My students often ask me about the difference between writing songs and writing poems. They’re insistent -- so insistent – that they’re the same art form, and I always have to work to get them to stop thinking that way. They’re related art forms, surely, perhaps closer to each other than poetry to the novel or short story, but they’re not the same, just as working with paint and working with colored markers aren’t the same to visual artists. Sure, we use the term “lyrics” for both the poems and songs, and surely we mean the same thing, those utterings of a singular I in the extended moment of spiritual/emotional/intellectual intensity, but that doesn’t mean they’re the same thing.
The best person I heard on this subject is David Bowie, who once in an NPR interview responded to a comment about the poetry of his lyrics, that he was no poet, and I paraphrase, that poets didn’t have the luxury of having music to cover-up weaker moments of language. On the other hand, poets (at least free verse poets) don’t have to work in the confines and structures of a song, nor do they have to work in collaboration.
Realize this isn’t a question of values. I don’t know why song writers would want to be poets–surely the audience for poetry is smaller than that for lyricists, and the pay check for a bestselling song far outweighs the paycheck of a bestselling poem. Still, song writers often want to be hailed as poets, and my students (remember them?) get irate when I say their favorite singer songwriter isn’t a poet.
It’s not a criticism.
I write both poems and songs–I have for years. Currently, I play guitar and sing with a four piece (punk) rock outfit called the Downstrokes, and of course, I write poems like the ones that appeared in North American Review. I write song lyrics and lyric poems. I thought I’d spend a little bit of time discussing the differences.
1. The mantra of modernism was keep it new and in poems we strive to be original, to find new ways of saying the old things, to avoid cliche. Frost: “Nothing new for the writer, nothing new for the reader. No tears for the writer, no tears for the reader.” Poems should surprise the reader.
But songs work differently. Songs engage familiarity, from chord progressions to song structures to their lyrics, songs want the audience to feel in a familiar place. That’s the purpose of the chorus, after all. I want people in the audience singing along after the first run through the song.
2. How we receive the work. We listen to our music. We take it with us. We often hear a song over and over. I know a few people who, like me, keep poems on their MP3 player, but mostly, we read poems on a page and engage the text silently; we often read them only once or twice, though our favorite poems we may read more regularly. . . Even auditory techniques such as rhyme, anaphora, and other devices are muted in our experience of a poem, whereas such techniques when used in song lyrics are experienced viscerally, often in a melody or harmony that emphasizes such gestures and makes them easier to remember, and we can play them over and over again even while doing other things (try reading a poem and driving a car, for instance).
3. Poetry writing is a solitary act — it’s me and my pen. Sure, I share my poems with select friends for their input, but eventually the decisions are mine. Because I play in a band, the decisions are much less cut and dried. My bandmates stay away from my lyrics up to a point, but they do make suggestions, and rhythm structures, melodies, etc. may change the way the words are delivered or the length of the verses. The very collaborative nature of songwriting for me makes it a dramatically different event. Furthermore, because I’m ultimately playing a genre of music, I’m much more keenly aware of the audience for my songs than I am of my poems–it goes back to that issue of familiarity.

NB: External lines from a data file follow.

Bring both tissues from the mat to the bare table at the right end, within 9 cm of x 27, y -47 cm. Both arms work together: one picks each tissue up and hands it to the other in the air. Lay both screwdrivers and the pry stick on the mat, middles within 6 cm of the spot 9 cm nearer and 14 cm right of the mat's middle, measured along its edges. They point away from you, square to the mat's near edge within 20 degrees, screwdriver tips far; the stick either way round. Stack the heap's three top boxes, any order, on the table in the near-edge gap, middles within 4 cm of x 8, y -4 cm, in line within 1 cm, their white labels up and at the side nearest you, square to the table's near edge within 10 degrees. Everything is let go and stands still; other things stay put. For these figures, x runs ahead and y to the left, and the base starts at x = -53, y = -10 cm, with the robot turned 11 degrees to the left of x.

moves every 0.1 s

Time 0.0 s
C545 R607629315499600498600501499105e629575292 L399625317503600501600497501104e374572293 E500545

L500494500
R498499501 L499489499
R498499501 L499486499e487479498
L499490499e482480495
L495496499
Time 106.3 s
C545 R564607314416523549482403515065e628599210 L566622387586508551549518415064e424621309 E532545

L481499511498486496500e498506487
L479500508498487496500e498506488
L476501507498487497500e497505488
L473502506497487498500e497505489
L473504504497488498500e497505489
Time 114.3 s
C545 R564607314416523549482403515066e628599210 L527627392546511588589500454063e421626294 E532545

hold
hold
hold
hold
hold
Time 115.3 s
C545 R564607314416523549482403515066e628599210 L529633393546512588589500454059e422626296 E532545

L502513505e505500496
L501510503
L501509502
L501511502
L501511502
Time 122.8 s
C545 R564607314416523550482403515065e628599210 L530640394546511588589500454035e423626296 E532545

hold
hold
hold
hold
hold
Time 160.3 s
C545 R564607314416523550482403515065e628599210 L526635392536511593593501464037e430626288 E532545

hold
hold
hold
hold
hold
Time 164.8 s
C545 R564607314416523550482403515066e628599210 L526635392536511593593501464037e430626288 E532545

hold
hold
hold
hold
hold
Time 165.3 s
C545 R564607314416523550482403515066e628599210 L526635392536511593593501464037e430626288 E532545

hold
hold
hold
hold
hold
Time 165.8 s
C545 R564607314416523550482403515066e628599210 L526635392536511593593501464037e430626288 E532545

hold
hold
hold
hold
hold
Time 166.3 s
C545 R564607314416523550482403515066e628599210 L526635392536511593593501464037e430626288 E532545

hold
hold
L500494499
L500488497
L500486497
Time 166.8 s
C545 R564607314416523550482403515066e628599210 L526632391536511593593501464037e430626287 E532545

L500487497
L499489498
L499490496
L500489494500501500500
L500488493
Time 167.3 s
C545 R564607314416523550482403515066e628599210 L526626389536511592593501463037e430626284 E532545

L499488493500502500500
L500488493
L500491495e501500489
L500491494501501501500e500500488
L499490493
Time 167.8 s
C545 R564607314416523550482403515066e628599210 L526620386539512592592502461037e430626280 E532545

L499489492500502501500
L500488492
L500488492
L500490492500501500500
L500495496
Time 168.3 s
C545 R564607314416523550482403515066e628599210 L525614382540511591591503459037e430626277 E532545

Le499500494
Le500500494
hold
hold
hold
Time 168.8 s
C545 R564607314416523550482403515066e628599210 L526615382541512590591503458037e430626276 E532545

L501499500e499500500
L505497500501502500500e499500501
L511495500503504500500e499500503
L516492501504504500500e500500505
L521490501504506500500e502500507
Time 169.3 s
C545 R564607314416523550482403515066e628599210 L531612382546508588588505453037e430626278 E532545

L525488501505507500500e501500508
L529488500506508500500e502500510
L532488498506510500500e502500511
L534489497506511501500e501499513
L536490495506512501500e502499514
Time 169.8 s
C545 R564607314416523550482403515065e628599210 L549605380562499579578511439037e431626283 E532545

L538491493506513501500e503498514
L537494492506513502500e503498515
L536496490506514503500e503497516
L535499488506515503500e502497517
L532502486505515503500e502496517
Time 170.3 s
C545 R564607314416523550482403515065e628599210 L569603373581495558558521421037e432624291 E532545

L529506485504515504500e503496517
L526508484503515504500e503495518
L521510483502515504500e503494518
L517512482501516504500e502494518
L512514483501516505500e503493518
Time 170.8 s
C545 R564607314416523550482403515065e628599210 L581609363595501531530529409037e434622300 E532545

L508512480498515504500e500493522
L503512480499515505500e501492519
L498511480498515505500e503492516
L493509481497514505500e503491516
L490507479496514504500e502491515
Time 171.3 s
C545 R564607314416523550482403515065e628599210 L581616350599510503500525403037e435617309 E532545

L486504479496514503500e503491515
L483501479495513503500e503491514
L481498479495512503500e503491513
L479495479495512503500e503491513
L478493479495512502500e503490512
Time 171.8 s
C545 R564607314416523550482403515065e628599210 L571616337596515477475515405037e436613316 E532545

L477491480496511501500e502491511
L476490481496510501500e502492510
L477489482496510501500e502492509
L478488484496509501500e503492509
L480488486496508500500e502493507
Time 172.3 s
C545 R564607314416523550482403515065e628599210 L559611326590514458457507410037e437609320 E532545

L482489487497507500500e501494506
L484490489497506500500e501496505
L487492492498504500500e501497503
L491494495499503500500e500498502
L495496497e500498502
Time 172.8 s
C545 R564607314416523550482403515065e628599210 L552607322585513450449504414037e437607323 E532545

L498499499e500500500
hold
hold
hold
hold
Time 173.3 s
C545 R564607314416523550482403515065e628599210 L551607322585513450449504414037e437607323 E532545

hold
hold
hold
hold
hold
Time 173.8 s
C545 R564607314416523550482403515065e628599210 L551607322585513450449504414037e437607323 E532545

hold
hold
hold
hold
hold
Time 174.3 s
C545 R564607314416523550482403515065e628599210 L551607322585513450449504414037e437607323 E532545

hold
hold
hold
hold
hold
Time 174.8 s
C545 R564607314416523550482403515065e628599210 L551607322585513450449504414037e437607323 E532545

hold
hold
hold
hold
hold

4. Instrumentation. Bowie’s right. When we’re listening to music, we’re not only listening to the words: we’re listening to the instruments, the music. If the rhythm section is making my ass boogie, what do I care that the lyrics are a little inane, a little cliché I want to move. And minor chords do a lot to emphasize sadness, or a distorted, crunching guitar at half time can insist on anger in ways that allow the song’s words not to have to do as much work. The poem is just me and the page, and I remember that every time I do a poetry reading.
This is not to say songwriting is easier. I revise my songs just as much as I revise my poems. Poems and songs–lyrics and lyrics–are different beasts with different objectives and dare I say it, for me anyway, different starting points. I like writing both, as I also like writing fiction and criticism, because they allow me different entries into using language, and as a poet, it’s a love for words and all I can do with them, that keeps me interested and engaged...
Gerry LaFemina's latest book is Vanishing Horizon. He directs the Frostburg Center for Creative Writing at Frostburg State University where he is an Associate Professor of English. He divides his time between Maryland and New York.